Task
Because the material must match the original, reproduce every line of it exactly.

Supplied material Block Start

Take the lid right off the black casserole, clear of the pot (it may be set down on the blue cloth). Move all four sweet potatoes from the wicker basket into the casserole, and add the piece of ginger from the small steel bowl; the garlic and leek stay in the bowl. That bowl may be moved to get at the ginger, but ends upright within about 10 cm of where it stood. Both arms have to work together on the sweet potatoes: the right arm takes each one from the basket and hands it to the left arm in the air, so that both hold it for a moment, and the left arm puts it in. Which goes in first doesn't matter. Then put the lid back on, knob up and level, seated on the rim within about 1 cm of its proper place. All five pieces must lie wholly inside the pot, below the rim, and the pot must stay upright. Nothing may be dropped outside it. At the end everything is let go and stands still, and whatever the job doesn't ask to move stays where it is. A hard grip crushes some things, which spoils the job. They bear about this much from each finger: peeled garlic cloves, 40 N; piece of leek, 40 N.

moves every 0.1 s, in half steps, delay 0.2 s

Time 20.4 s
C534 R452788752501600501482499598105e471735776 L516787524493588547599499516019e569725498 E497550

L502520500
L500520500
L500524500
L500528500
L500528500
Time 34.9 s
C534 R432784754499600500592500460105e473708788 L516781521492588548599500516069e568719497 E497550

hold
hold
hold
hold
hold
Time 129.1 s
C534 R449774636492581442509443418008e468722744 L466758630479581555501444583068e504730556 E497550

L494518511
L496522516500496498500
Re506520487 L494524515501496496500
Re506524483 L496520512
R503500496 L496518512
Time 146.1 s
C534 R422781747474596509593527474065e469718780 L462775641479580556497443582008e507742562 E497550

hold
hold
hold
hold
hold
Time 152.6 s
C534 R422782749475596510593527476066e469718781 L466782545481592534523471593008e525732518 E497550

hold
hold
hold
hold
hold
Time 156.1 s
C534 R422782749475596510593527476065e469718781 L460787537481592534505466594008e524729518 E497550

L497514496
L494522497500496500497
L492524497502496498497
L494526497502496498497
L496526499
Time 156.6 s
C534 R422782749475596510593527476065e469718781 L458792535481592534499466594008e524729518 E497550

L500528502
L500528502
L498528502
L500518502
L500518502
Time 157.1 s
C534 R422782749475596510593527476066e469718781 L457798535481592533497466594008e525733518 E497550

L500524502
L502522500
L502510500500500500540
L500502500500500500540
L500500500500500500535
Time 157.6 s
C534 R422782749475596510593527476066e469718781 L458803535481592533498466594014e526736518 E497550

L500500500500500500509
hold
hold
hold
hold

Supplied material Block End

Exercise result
Take the lid right off the black casserole, clear of the pot (it may be set down on the blue cloth). Move all four sweet potatoes from the wicker basket into the casserole, and add the piece of ginger from the small steel bowl; the garlic and leek stay in the bowl. That bowl may be moved to get at the ginger, but ends upright within about 10 cm of where it stood. Both arms have to work together on the sweet potatoes: the right arm takes each one from the basket and hands it to the left arm in the air, so that both hold it for a moment, and the left arm puts it in. Which goes in first doesn't matter. Then put the lid back on, knob up and level, seated on the rim within about 1 cm of its proper place. All five pieces must lie wholly inside the pot, below the rim, and the pot must stay upright. Nothing may be dropped outside it. At the end everything is let go and stands still, and whatever the job doesn't ask to move stays where it is. A hard grip crushes some things, which spoils the job. They bear about this much from each finger: peeled garlic cloves, 40 N; piece of leek, 40 N.

moves every 0.1 s, in half steps, delay 0.2 s

Time 20.4 s
C534 R452788752501600501482499598105e471735776 L516787524493588547599499516019e569725498 E497550

L502520500
L500520500
L500524500
L500528500
L500528500
Time 34.9 s
C534 R432784754499600500592500460105e473708788 L516781521492588548599500516069e568719497 E497550

hold
hold
hold
hold
hold
Time 129.1 s
C534 R449774636492581442509443418008e468722744 L466758630479581555501444583068e504730556 E497550

L494518511
L496522516500496498500
Re506520487 L494524515501496496500
Re506524483 L496520512
R503500496 L496518512
Time 146.1 s
C534 R422781747474596509593527474065e469718780 L462775641479580556497443582008e507742562 E497550

hold
hold
hold
hold
hold
Time 152.6 s
C534 R422782749475596510593527476066e469718781 L466782545481592534523471593008e525732518 E497550

hold
hold
hold
hold
hold
Time 156.1 s
C534 R422782749475596510593527476065e469718781 L460787537481592534505466594008e524729518 E497550

L497514496
L494522497500496500497
L492524497502496498497
L494526497502496498497
L496526499
Time 156.6 s
C534 R422782749475596510593527476065e469718781 L458792535481592534499466594008e524729518 E497550

L500528502
L500528502
L498528502
L500518502
L500518502
Time 157.1 s
C534 R422782749475596510593527476066e469718781 L457798535481592533497466594008e525733518 E497550

L500524502
L502522500
L502510500500500500540
L500502500500500500540
L500500500500500500535
Time 157.6 s
C534 R422782749475596510593527476066e469718781 L458803535481592533498466594014e526736518 E497550

L500500500500500500509
hold
hold
hold
hold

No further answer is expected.